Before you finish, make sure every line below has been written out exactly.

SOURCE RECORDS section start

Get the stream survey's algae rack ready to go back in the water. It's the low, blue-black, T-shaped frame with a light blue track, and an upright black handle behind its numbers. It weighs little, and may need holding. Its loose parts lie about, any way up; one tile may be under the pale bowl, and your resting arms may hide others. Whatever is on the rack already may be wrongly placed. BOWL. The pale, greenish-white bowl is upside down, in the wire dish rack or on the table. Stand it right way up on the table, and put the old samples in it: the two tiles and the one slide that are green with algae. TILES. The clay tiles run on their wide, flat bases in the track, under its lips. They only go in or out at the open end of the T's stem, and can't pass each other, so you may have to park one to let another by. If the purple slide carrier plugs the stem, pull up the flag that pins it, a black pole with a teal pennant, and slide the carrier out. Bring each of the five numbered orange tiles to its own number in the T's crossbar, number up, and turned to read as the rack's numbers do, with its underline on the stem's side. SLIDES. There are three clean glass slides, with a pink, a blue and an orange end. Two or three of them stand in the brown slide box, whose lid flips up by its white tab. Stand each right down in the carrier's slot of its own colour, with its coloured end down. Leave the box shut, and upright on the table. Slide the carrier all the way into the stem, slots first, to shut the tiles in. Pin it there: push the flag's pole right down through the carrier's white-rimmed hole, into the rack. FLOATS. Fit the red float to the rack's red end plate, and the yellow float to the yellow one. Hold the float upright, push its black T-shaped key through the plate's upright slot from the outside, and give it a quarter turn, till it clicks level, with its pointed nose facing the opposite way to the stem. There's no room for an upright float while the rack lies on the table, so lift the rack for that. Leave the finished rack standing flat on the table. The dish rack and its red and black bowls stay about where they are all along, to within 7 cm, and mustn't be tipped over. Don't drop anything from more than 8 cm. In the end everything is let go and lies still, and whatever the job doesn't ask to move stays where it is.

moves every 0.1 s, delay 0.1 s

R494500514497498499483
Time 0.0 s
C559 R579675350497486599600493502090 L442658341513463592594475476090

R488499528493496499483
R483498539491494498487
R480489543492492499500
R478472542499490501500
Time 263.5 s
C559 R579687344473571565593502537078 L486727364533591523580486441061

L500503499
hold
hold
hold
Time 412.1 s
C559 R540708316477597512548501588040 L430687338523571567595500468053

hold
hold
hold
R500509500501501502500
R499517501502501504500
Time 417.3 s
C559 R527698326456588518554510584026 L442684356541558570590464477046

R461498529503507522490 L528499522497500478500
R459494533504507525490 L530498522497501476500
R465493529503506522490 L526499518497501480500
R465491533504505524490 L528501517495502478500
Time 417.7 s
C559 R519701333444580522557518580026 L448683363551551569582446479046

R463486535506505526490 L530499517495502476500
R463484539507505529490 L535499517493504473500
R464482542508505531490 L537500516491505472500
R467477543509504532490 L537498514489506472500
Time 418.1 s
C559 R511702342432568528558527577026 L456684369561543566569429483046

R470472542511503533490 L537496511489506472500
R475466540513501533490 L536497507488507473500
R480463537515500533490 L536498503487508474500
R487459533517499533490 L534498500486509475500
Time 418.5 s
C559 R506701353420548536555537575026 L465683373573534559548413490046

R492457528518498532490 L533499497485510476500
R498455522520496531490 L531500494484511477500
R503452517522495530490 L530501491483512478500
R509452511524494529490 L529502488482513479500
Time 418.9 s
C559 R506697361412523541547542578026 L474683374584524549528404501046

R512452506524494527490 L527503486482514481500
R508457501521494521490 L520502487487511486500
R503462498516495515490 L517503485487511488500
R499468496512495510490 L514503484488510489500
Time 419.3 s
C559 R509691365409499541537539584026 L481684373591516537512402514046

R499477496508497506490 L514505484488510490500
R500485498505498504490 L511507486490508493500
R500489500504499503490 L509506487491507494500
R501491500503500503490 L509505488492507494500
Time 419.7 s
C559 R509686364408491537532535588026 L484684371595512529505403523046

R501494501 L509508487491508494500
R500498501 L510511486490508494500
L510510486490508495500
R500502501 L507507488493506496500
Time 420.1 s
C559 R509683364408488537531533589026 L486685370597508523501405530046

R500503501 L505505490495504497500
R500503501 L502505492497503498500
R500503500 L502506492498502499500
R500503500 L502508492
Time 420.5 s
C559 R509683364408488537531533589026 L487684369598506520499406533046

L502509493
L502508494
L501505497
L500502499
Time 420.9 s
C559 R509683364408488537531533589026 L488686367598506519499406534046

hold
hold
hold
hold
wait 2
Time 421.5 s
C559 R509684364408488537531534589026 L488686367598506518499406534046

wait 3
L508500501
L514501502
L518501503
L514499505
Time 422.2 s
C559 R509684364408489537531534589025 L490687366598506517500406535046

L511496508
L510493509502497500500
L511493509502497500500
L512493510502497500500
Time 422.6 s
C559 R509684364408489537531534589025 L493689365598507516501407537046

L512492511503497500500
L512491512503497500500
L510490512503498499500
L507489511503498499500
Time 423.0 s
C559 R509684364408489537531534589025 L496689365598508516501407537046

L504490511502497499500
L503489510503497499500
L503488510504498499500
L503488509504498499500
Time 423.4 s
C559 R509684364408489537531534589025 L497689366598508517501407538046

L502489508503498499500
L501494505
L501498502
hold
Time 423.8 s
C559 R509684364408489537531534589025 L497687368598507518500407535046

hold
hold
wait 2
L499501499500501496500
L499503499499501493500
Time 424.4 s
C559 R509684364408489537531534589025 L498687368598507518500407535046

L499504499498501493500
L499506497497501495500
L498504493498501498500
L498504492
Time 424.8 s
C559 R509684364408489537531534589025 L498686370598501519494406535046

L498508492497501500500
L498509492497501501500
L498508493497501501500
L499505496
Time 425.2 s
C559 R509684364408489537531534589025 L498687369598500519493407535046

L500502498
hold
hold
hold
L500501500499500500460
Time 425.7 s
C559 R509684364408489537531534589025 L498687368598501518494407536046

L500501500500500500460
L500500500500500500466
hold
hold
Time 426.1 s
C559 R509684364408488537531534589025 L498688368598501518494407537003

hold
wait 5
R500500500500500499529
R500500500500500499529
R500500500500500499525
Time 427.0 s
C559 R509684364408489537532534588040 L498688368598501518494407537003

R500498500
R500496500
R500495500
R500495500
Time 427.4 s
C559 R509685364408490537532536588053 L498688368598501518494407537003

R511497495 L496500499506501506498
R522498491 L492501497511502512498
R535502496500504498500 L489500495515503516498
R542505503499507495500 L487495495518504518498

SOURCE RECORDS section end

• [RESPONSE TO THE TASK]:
Get the stream survey's algae rack ready to go back in the water. It's the low, blue-black, T-shaped frame with a light blue track, and an upright black handle behind its numbers. It weighs little, and may need holding. Its loose parts lie about, any way up; one tile may be under the pale bowl, and your resting arms may hide others. Whatever is on the rack already may be wrongly placed. BOWL. The pale, greenish-white bowl is upside down, in the wire dish rack or on the table. Stand it right way up on the table, and put the old samples in it: the two tiles and the one slide that are green with algae. TILES. The clay tiles run on their wide, flat bases in the track, under its lips. They only go in or out at the open end of the T's stem, and can't pass each other, so you may have to park one to let another by. If the purple slide carrier plugs the stem, pull up the flag that pins it, a black pole with a teal pennant, and slide the carrier out. Bring each of the five numbered orange tiles to its own number in the T's crossbar, number up, and turned to read as the rack's numbers do, with its underline on the stem's side. SLIDES. There are three clean glass slides, with a pink, a blue and an orange end. Two or three of them stand in the brown slide box, whose lid flips up by its white tab. Stand each right down in the carrier's slot of its own colour, with its coloured end down. Leave the box shut, and upright on the table. Slide the carrier all the way into the stem, slots first, to shut the tiles in. Pin it there: push the flag's pole right down through the carrier's white-rimmed hole, into the rack. FLOATS. Fit the red float to the rack's red end plate, and the yellow float to the yellow one. Hold the float upright, push its black T-shaped key through the plate's upright slot from the outside, and give it a quarter turn, till it clicks level, with its pointed nose facing the opposite way to the stem. There's no room for an upright float while the rack lies on the table, so lift the rack for that. Leave the finished rack standing flat on the table. The dish rack and its red and black bowls stay about where they are all along, to within 7 cm, and mustn't be tipped over. Don't drop anything from more than 8 cm. In the end everything is let go and lies still, and whatever the job doesn't ask to move stays where it is.

moves every 0.1 s, delay 0.1 s

R494500514497498499483
Time 0.0 s
C559 R579675350497486599600493502090 L442658341513463592594475476090

R488499528493496499483
R483498539491494498487
R480489543492492499500
R478472542499490501500
Time 263.5 s
C559 R579687344473571565593502537078 L486727364533591523580486441061

L500503499
hold
hold
hold
Time 412.1 s
C559 R540708316477597512548501588040 L430687338523571567595500468053

hold
hold
hold
R500509500501501502500
R499517501502501504500
Time 417.3 s
C559 R527698326456588518554510584026 L442684356541558570590464477046

R461498529503507522490 L528499522497500478500
R459494533504507525490 L530498522497501476500
R465493529503506522490 L526499518497501480500
R465491533504505524490 L528501517495502478500
Time 417.7 s
C559 R519701333444580522557518580026 L448683363551551569582446479046

R463486535506505526490 L530499517495502476500
R463484539507505529490 L535499517493504473500
R464482542508505531490 L537500516491505472500
R467477543509504532490 L537498514489506472500
Time 418.1 s
C559 R511702342432568528558527577026 L456684369561543566569429483046

R470472542511503533490 L537496511489506472500
R475466540513501533490 L536497507488507473500
R480463537515500533490 L536498503487508474500
R487459533517499533490 L534498500486509475500
Time 418.5 s
C559 R506701353420548536555537575026 L465683373573534559548413490046

R492457528518498532490 L533499497485510476500
R498455522520496531490 L531500494484511477500
R503452517522495530490 L530501491483512478500
R509452511524494529490 L529502488482513479500
Time 418.9 s
C559 R506697361412523541547542578026 L474683374584524549528404501046

R512452506524494527490 L527503486482514481500
R508457501521494521490 L520502487487511486500
R503462498516495515490 L517503485487511488500
R499468496512495510490 L514503484488510489500
Time 419.3 s
C559 R509691365409499541537539584026 L481684373591516537512402514046

R499477496508497506490 L514505484488510490500
R500485498505498504490 L511507486490508493500
R500489500504499503490 L509506487491507494500
R501491500503500503490 L509505488492507494500
Time 419.7 s
C559 R509686364408491537532535588026 L484684371595512529505403523046

R501494501 L509508487491508494500
R500498501 L510511486490508494500
L510510486490508495500
R500502501 L507507488493506496500
Time 420.1 s
C559 R509683364408488537531533589026 L486685370597508523501405530046

R500503501 L505505490495504497500
R500503501 L502505492497503498500
R500503500 L502506492498502499500
R500503500 L502508492
Time 420.5 s
C559 R509683364408488537531533589026 L487684369598506520499406533046

L502509493
L502508494
L501505497
L500502499
Time 420.9 s
C559 R509683364408488537531533589026 L488686367598506519499406534046

hold
hold
hold
hold
wait 2
Time 421.5 s
C559 R509684364408488537531534589026 L488686367598506518499406534046

wait 3
L508500501
L514501502
L518501503
L514499505
Time 422.2 s
C559 R509684364408489537531534589025 L490687366598506517500406535046

L511496508
L510493509502497500500
L511493509502497500500
L512493510502497500500
Time 422.6 s
C559 R509684364408489537531534589025 L493689365598507516501407537046

L512492511503497500500
L512491512503497500500
L510490512503498499500
L507489511503498499500
Time 423.0 s
C559 R509684364408489537531534589025 L496689365598508516501407537046

L504490511502497499500
L503489510503497499500
L503488510504498499500
L503488509504498499500
Time 423.4 s
C559 R509684364408489537531534589025 L497689366598508517501407538046

L502489508503498499500
L501494505
L501498502
hold
Time 423.8 s
C559 R509684364408489537531534589025 L497687368598507518500407535046

hold
hold
wait 2
L499501499500501496500
L499503499499501493500
Time 424.4 s
C559 R509684364408489537531534589025 L498687368598507518500407535046

L499504499498501493500
L499506497497501495500
L498504493498501498500
L498504492
Time 424.8 s
C559 R509684364408489537531534589025 L498686370598501519494406535046

L498508492497501500500
L498509492497501501500
L498508493497501501500
L499505496
Time 425.2 s
C559 R509684364408489537531534589025 L498687369598500519493407535046

L500502498
hold
hold
hold
L500501500499500500460
Time 425.7 s
C559 R509684364408489537531534589025 L498687368598501518494407536046

L500501500500500500460
L500500500500500500466
hold
hold
Time 426.1 s
C559 R509684364408488537531534589025 L498688368598501518494407537003

hold
wait 5
R500500500500500499529
R500500500500500499529
R500500500500500499525
Time 427.0 s
C559 R509684364408489537532534588040 L498688368598501518494407537003

R500498500
R500496500
R500495500
R500495500
Time 427.4 s
C559 R509685364408490537532536588053 L498688368598501518494407537003

R511497495 L496500499506501506498
R522498491 L492501497511502512498
R535502496500504498500 L489500495515503516498
R542505503499507495500 L487495495518504518498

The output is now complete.